Abstract

Kidney involvement in systemic lupus erythematosus (SLE), so-called lupus nephritis (LN), is very common with an incidence of approximately 40–60%, often also represents the first organ manifestation of SLE or frequently occurs in the first 5–10 years after diagnosis of SLE. An LN can be manifested as almost all forms of glomerulonephritis and various tubulointerstitial and vascular complications and is therefore also called the chameleon of kidney pathology. In 2021 a new revision and modification of the LN classification was undertaken based on the experience of the last 15 years, which resulted in several changes relevant for the practice. Among these are more precise and overall improved definitions and classifications of glomerular lesions and the introduction of a new National Institutes of Health (NIH) activity and chronicity index to be applied to all classes.

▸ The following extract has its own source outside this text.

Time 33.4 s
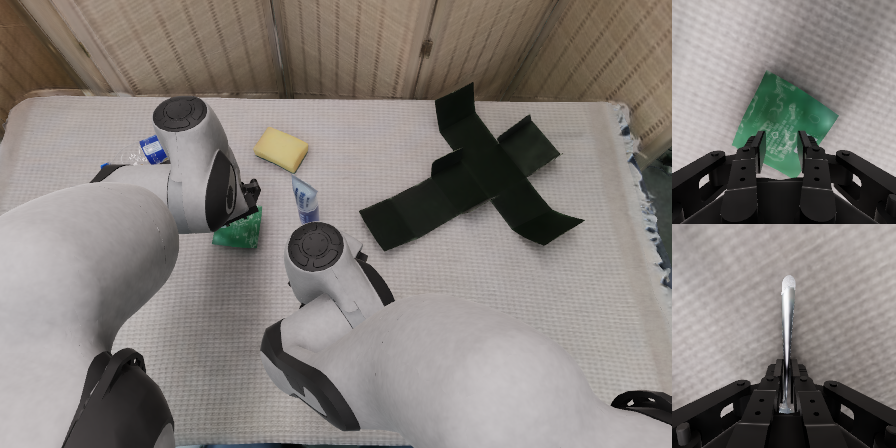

Histological confirmation of the LN and thus the LN class present is a relevant component of adequate treatment planning in patients with SLE and LN. Early diagnosis and rapid response to treatment, in particular, are of prognostic importance for the preservation of kidney function. Thus, the focus of treatment is to achieve complete remission and to avoid active disease phases. Recent insights into the pathomechanisms of SLE and LN have led to the development of targeted treatment, which will increasingly expand the therapeutic spectrum for patients with SLE and LN. For LN, the time point at which treatment changes seem to be necessary or useful cannot be optimally assessed on the basis of clinical and laboratory parameters. Studies evaluating the timing and frequency of repeat biopsies are expected to provide insights in the future.